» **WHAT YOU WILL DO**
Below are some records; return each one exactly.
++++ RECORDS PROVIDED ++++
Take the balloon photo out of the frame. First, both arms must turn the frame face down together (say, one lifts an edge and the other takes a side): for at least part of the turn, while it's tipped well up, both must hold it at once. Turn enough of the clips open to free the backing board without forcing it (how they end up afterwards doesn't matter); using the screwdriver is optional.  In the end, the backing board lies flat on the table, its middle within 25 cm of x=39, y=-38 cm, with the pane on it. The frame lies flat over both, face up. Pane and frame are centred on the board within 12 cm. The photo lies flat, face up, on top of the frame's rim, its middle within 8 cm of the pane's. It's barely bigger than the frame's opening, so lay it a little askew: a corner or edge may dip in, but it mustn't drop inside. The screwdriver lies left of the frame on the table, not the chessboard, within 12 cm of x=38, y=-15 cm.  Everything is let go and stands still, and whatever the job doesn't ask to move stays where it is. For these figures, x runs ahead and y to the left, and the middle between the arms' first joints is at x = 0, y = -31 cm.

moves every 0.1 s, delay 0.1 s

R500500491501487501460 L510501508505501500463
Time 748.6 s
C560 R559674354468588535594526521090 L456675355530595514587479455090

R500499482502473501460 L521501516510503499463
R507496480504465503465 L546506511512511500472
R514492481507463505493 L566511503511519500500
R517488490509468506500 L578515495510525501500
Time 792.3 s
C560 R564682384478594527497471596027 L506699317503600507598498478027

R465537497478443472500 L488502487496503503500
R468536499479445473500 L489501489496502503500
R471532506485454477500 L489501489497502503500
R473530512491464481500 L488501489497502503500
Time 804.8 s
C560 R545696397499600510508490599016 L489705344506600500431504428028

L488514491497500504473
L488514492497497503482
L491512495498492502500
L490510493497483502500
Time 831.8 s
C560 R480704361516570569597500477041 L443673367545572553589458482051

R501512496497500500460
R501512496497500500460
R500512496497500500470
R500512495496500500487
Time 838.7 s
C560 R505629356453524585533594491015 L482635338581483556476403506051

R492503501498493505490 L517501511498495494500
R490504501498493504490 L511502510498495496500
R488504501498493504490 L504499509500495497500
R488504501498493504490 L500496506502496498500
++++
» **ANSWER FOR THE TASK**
Take the balloon photo out of the frame. First, both arms must turn the frame face down together (say, one lifts an edge and the other takes a side): for at least part of the turn, while it's tipped well up, both must hold it at once. Turn enough of the clips open to free the backing board without forcing it (how they end up afterwards doesn't matter); using the screwdriver is optional.  In the end, the backing board lies flat on the table, its middle within 25 cm of x=39, y=-38 cm, with the pane on it. The frame lies flat over both, face up. Pane and frame are centred on the board within 12 cm. The photo lies flat, face up, on top of the frame's rim, its middle within 8 cm of the pane's. It's barely bigger than the frame's opening, so lay it a little askew: a corner or edge may dip in, but it mustn't drop inside. The screwdriver lies left of the frame on the table, not the chessboard, within 12 cm of x=38, y=-15 cm.  Everything is let go and stands still, and whatever the job doesn't ask to move stays where it is. For these figures, x runs ahead and y to the left, and the middle between the arms' first joints is at x = 0, y = -31 cm.

moves every 0.1 s, delay 0.1 s

R500500491501487501460 L510501508505501500463
Time 748.6 s
C560 R559674354468588535594526521090 L456675355530595514587479455090

R500499482502473501460 L521501516510503499463
R507496480504465503465 L546506511512511500472
R514492481507463505493 L566511503511519500500
R517488490509468506500 L578515495510525501500
Time 792.3 s
C560 R564682384478594527497471596027 L506699317503600507598498478027

R465537497478443472500 L488502487496503503500
R468536499479445473500 L489501489496502503500
R471532506485454477500 L489501489497502503500
R473530512491464481500 L488501489497502503500
Time 804.8 s
C560 R545696397499600510508490599016 L489705344506600500431504428028

L488514491497500504473
L488514492497497503482
L491512495498492502500
L490510493497483502500
Time 831.8 s
C560 R480704361516570569597500477041 L443673367545572553589458482051

R501512496497500500460
R501512496497500500460
R500512496497500500470
R500512495496500500487
Time 838.7 s
C560 R505629356453524585533594491015 L482635338581483556476403506051

R492503501498493505490 L517501511498495494500
R490504501498493504490 L511502510498495496500
R488504501498493504490 L504499509500495497500
R488504501498493504490 L500496506502496498500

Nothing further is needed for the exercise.